Cornerback Patrick Peterson lines up against Lions wide receiver Calvin Johnson during last season's game.
Trash-talking doesn't appeal much to Patrick Peterson, but every time he goes up against a top receiver, he delivers the same message.
"Let's give the fans what they want to see," Peterson tells his opponent.
This week, Peterson had someone he wanted to see himself. Peterson admitted he has been thinking about facing Calvin Johnson since the offseason, since the schedule came out and the Detroit Lions – and their star receiver – would be near the season's outset.
"I want to be the best cornerback in the game," Peterson said. "And if you are the best, you guard the best. I relish these type of moments, just to see how I will match up against arguably the best receiver in football last year, eventually he's going to be a Hall of Famer and he already is a legend."
It's a lonely world sometimes, playing cornerback. Even someone making a star turn like Peterson can be left looking like a fool once in a while. But
playing wideouts like Johnson or Dez Bryant drive Peterson when he's working.
"You have to watch what you wish for sometimes," Cardinals coach Bruce Arians said with a grin. "I think an elite player like Patrick, in my opinion is probably the best corner in the league, is going against the best receiver in the league.
"Do we want to leave him out there one-on-one all day? No. But that's going to happen. He's going to have to win his share of the battles."
Yet Arians can't help but embrace a cornerback who looks forward to such a matchup.
"Very few corners even want to think about that," Arians said. "They wake up at night sweating thinking about that. This guy wants it. That's half the battle right there."
Last season, Johnson ended up with 10 catches against the Cardinals – and mostly Peterson – for 121 yards. But Johnson did not score a touchdown, and the Cards blew out the Lions, 38-10, at University of Phoenix Stadium.
Peterson was physical and kept Johnson out of the end zone, per his coaches' request. Thus, "I gave myself an 'A,' " Peterson said.
Peterson has nothing but praise for Johnson. He marveled at his abilities, at being 6-foot-5 but moving in and out of his breaks "like a little guy." He believes he has a good sense of what Johnson will want to do but understands he will have trouble fully preparing this week because there is not a receiver with the same body-type against whom Peterson can practice.
Larry Fitzgerald doesn't count because Peterson would want to get physical, and he's certainly not going to endanger the Cards' top wideout. Instead, Peterson must save it for the Lions.
Running back Reggie Bush led Detroit with 101 receiving yards in the opener, while "Megatron" only had four catches for 37 yards. But Lions coach Jim Schwartz was quick to point out two whisker-close replay overturns of Johnson touchdowns were all that prevented it from being "a Megatron game," and quarterback Matthew Stafford left no doubt of Johnson's importance.
"Our offense runs through and around (jersey number) '81,' " Stafford said.

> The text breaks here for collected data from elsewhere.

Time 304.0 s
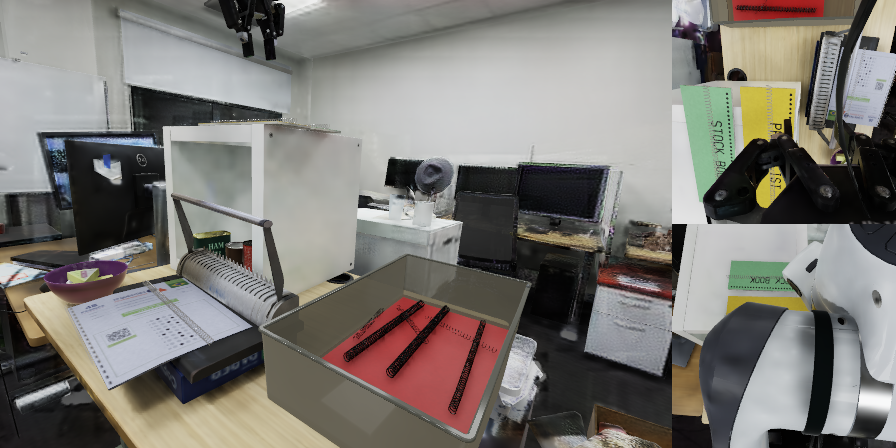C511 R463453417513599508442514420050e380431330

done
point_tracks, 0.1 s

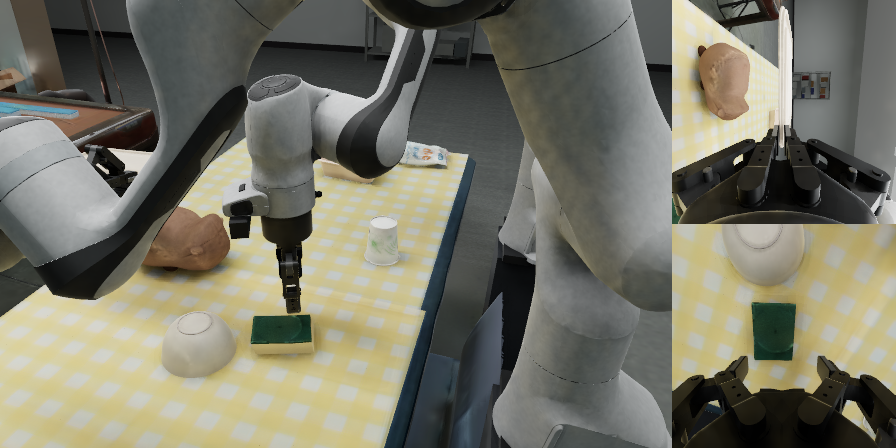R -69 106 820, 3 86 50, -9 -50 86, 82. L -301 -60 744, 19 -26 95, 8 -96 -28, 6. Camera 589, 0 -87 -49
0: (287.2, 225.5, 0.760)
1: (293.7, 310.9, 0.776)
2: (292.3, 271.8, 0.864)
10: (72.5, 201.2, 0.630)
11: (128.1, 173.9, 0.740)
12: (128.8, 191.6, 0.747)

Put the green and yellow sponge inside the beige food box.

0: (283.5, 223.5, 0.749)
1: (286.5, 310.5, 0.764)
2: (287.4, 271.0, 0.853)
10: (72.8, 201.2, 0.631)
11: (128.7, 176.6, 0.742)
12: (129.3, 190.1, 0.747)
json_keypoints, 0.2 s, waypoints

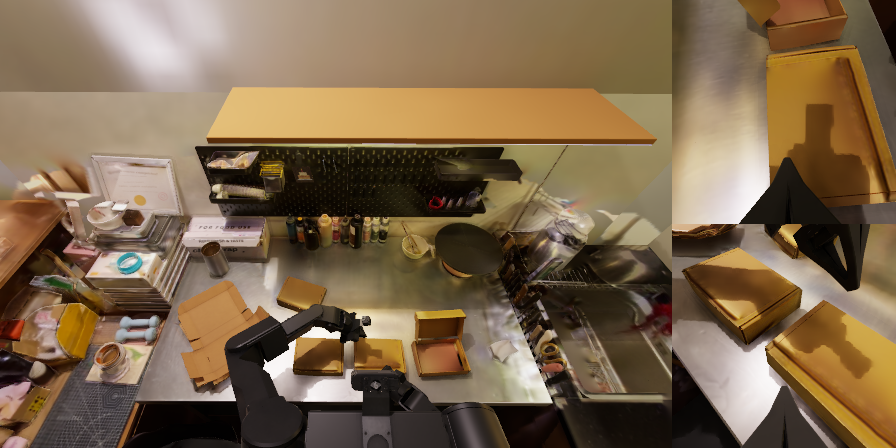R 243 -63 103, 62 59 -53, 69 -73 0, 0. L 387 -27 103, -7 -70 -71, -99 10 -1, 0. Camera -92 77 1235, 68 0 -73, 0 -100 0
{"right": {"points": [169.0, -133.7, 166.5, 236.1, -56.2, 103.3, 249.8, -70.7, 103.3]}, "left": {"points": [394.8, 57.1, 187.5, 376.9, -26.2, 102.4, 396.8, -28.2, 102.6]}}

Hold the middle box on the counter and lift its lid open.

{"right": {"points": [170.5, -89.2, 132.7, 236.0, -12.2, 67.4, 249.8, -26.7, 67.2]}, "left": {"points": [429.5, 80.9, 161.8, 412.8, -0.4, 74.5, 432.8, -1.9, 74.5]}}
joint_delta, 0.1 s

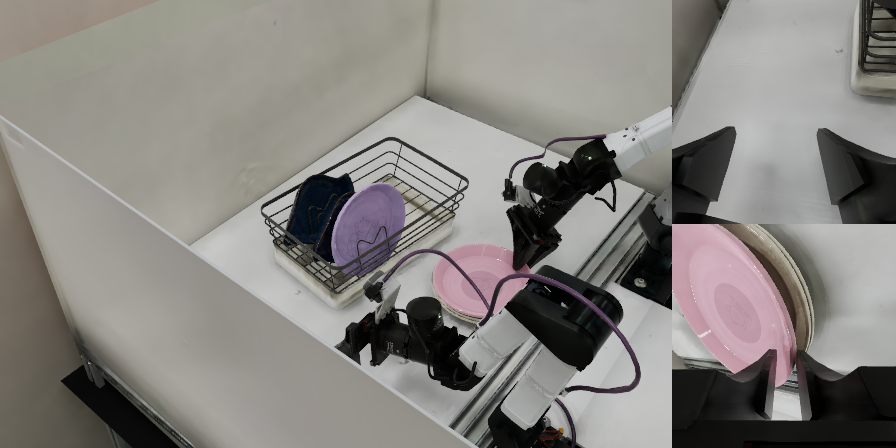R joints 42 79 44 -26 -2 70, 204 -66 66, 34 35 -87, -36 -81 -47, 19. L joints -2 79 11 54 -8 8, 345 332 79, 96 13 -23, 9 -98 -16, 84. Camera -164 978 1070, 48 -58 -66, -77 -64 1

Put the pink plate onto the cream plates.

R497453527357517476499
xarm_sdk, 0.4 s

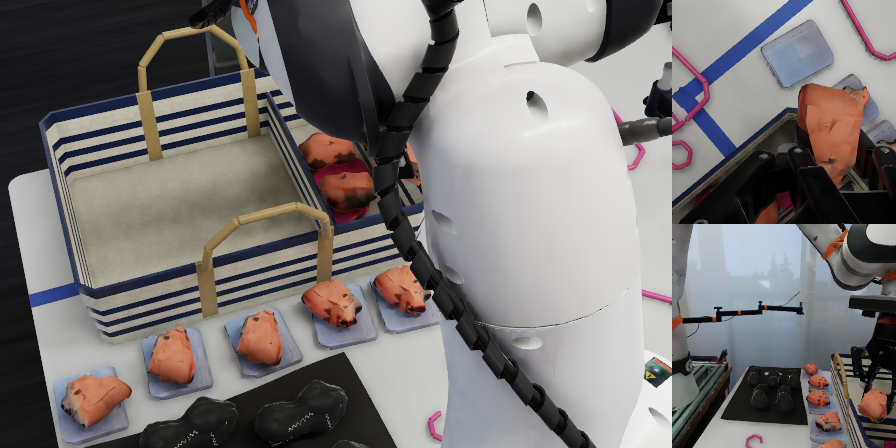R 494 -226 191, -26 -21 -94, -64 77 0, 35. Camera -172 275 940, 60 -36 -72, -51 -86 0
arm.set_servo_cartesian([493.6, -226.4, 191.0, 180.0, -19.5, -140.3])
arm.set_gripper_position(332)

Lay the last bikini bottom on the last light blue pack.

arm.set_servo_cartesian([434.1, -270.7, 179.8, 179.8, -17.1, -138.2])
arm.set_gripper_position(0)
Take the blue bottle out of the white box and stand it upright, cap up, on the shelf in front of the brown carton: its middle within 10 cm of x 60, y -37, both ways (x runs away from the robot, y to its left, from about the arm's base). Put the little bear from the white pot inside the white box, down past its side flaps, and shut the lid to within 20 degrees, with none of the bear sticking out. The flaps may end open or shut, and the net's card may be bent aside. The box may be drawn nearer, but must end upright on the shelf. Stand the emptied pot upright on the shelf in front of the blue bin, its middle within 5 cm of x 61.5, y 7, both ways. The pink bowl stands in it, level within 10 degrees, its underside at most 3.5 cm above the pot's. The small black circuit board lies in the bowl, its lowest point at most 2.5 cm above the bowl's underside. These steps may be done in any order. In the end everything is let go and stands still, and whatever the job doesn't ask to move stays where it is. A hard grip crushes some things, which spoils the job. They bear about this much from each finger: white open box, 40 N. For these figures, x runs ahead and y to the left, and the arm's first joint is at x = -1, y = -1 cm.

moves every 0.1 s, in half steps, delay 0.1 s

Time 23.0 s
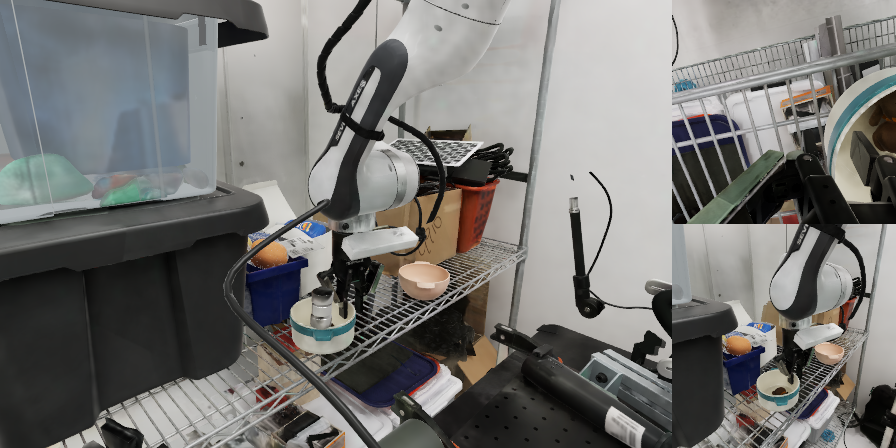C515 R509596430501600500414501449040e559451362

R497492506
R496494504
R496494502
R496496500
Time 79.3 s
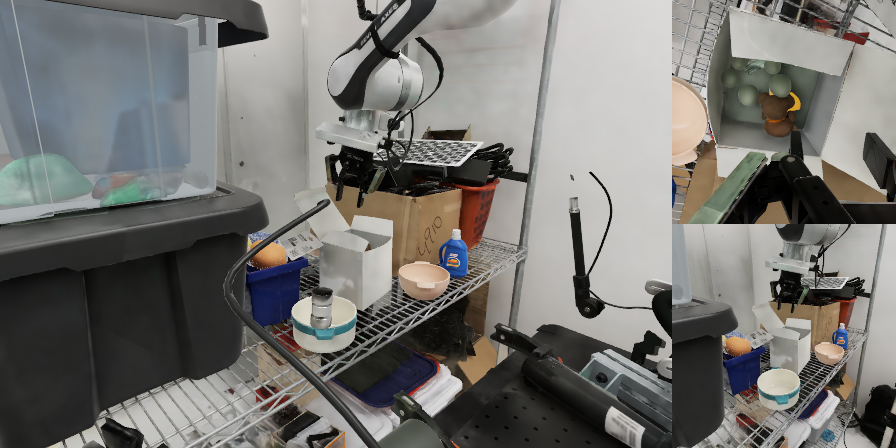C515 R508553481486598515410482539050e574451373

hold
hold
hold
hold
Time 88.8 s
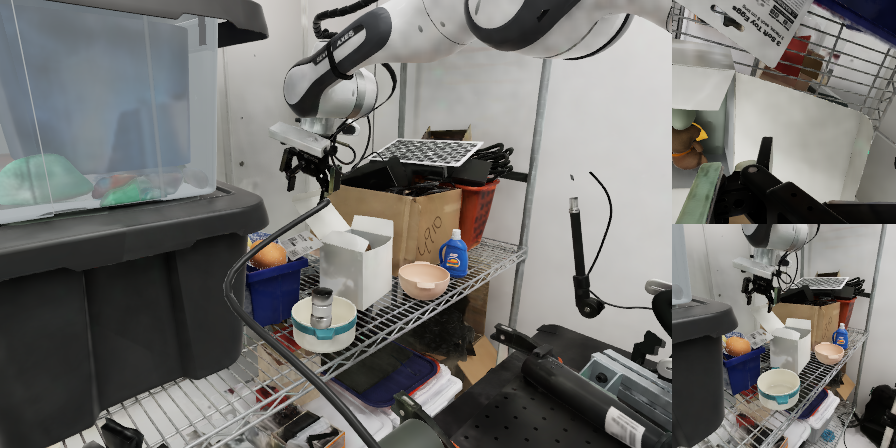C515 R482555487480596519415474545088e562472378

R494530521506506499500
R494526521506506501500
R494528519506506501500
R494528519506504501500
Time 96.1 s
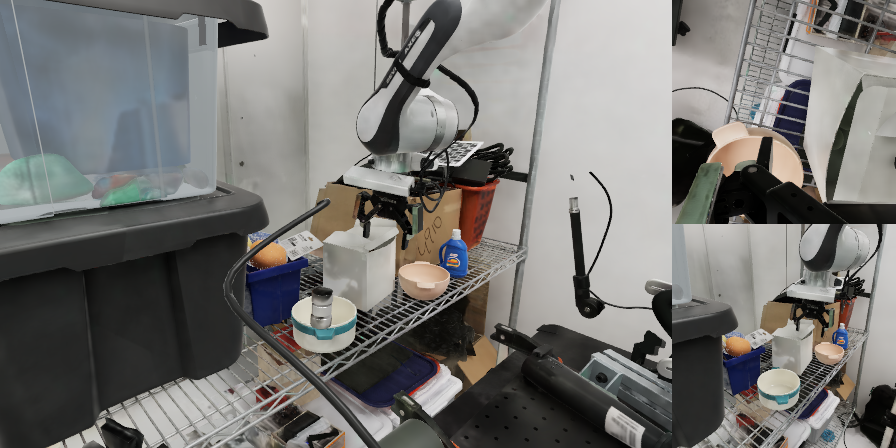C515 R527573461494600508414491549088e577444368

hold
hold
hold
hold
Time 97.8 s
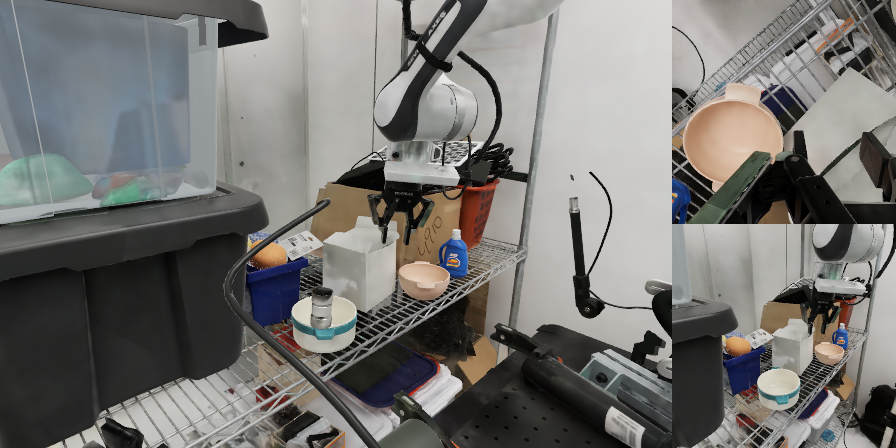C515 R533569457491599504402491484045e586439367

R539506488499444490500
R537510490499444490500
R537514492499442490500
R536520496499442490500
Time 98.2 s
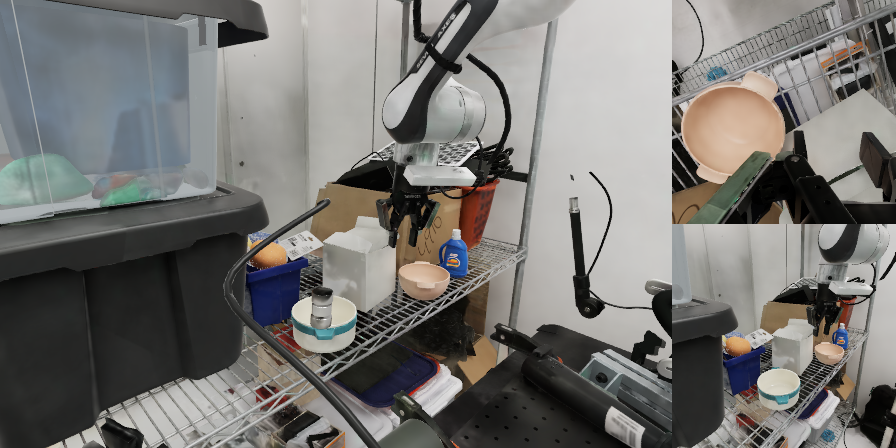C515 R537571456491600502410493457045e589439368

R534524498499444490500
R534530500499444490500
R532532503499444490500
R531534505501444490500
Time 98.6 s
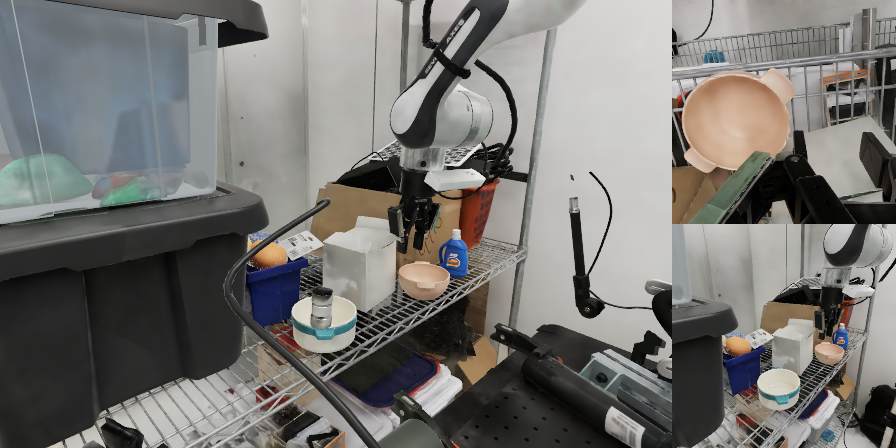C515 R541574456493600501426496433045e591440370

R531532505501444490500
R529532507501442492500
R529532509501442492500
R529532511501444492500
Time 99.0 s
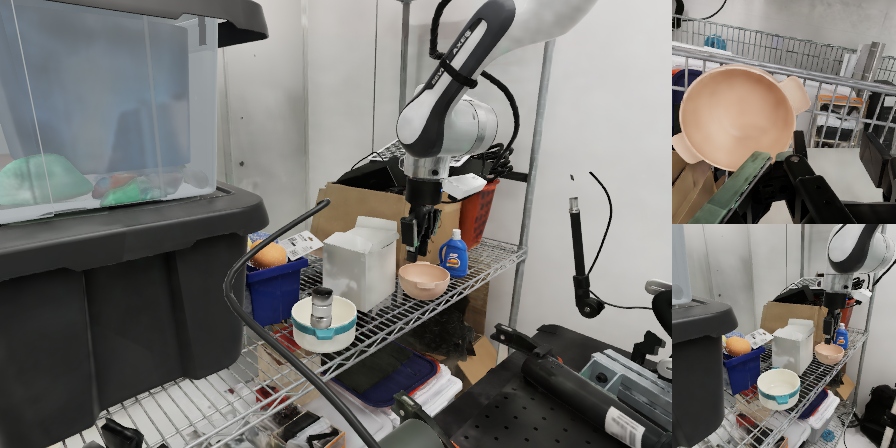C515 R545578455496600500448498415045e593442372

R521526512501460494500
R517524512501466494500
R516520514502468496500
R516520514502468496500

Johnson acknowledged to Detroit reporters the obvious, that Peterson will play physical and press often. "The thing is, we're going to see a lot of man coverage, so we're going to have a lot of opportunities," Johnson added.
Which Peterson is expecting to be aimed his direction – because he plans to be next to Johnson.
Asked if there was a quarterback on the schedule he wanted to pick off, Peterson chose Stafford – in large part because he figured it would be coming against Johnson.
"The thing you don't really notice about Pat is how competitive he is," Fitzgerald said. "He's a real mild-mannered guy. He doesn't say much, he's not all that demonstrative, but he's got a fire in him that burns like no other.
"This is special, going against another top dog. I know he relishes these opportunities."